Millions of Americans are living with painful knees, and with the baby boomers aging, that number is growing.
For many that means surgery and a lot of rehab, but what if we told you there is a minimally invasive knee replacement surgery that will give you a "leg up" on a much faster recovery?
Alan Pisarski, 53, got an epidural before having minimally invasive knee replacement surgery at St. Joseph Regional Medical Center.
"I've had severe knee pain for approximately ten years and it's actually come down to quality of life,” said Pisarski.
His leg has become deformed from degenerative arthritis.
Always in pain, this Chesterton man heard about Dr. Jeff Vergler's procedure and decided to have his surgery at. St. Joseph Regional Medical Center.

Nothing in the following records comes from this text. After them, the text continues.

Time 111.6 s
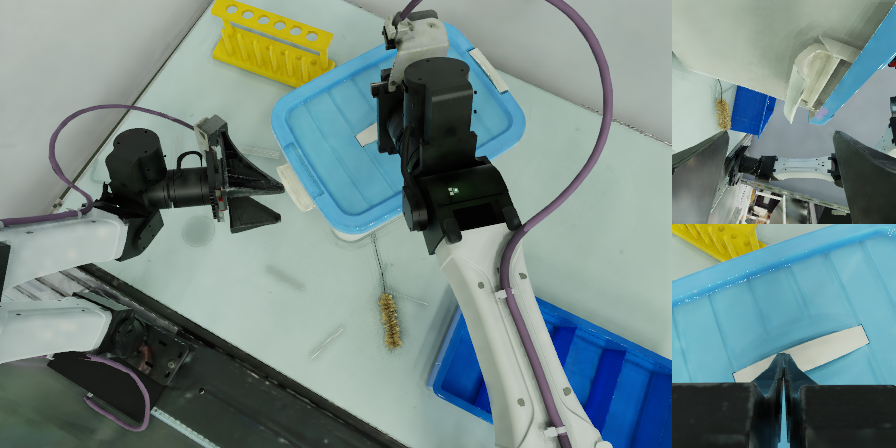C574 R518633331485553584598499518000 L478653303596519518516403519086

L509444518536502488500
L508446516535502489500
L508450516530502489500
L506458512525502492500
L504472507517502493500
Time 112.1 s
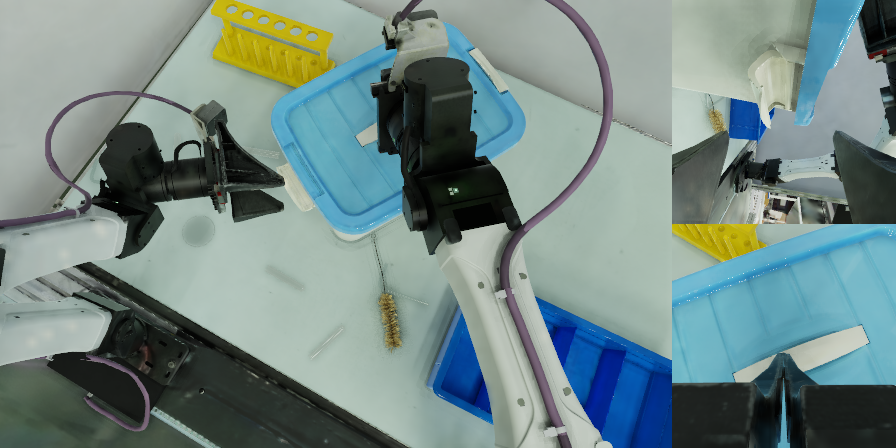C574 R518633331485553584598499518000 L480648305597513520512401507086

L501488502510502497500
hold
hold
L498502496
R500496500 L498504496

Pisarski's anesthesiologist checked on his during the procedure. Since he had an epidural, like what pregnant women can get, he will not go under general anesthetic.

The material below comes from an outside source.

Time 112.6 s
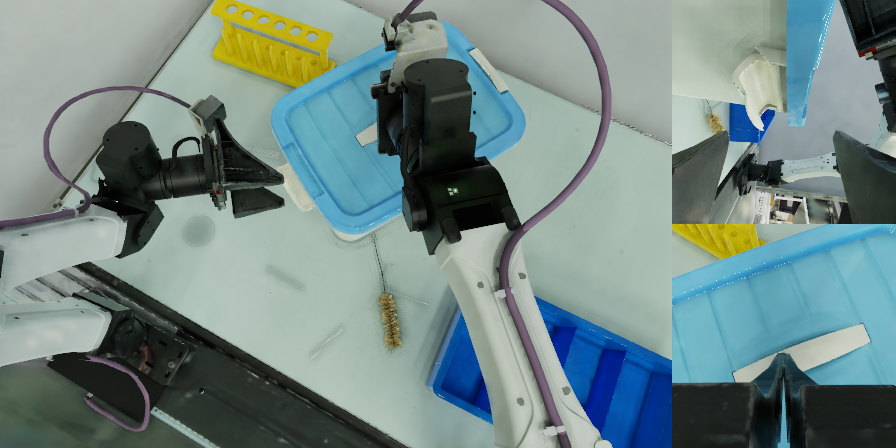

Pisarski kissed his wife goodbye before getting wheeled down the hall for surgery he hopes will have him back on his feet later that day.
Dr. Yergler wasted no time starting the procedure.
“This is the incision and you need to have an incision that's big enough to get the parts in and what we do is we usually expose the muscle here so that we know we're not cutting into the muscle or tendon,” explained Dr. Yergler.
And it's that fact that will get Pisarski back on his feet in hours and out of the hospital the next day.
The first order of business was to get the bad parts out with some sawing, and trimming the knee cap to get ready for the tibial implant.
“So when you're doing the procedure you are not dislocating the knee or the knee cap and you didn't cut into the muscle or thigh at all and that's really what speeds the recovery,” said Dr. Yergler
Dr. Yergler removed the end of Pisarski's femur.
“The next cut is probably the most important cut in the procedure and what this does is get rid of the bowl-legged deformity,” said Dr. Yergler
In what seemed like record time, Dr. Yergler put a block in to check the leg's alignment, taking just a few centimeters off the bone.
“There's a misconception that when you do a knee replacement you take the whole knee out. What a knee replacement really does is take the end of the bone off with the bad cartilage and caps the pieces with metal parts,” said Dr. Yergler.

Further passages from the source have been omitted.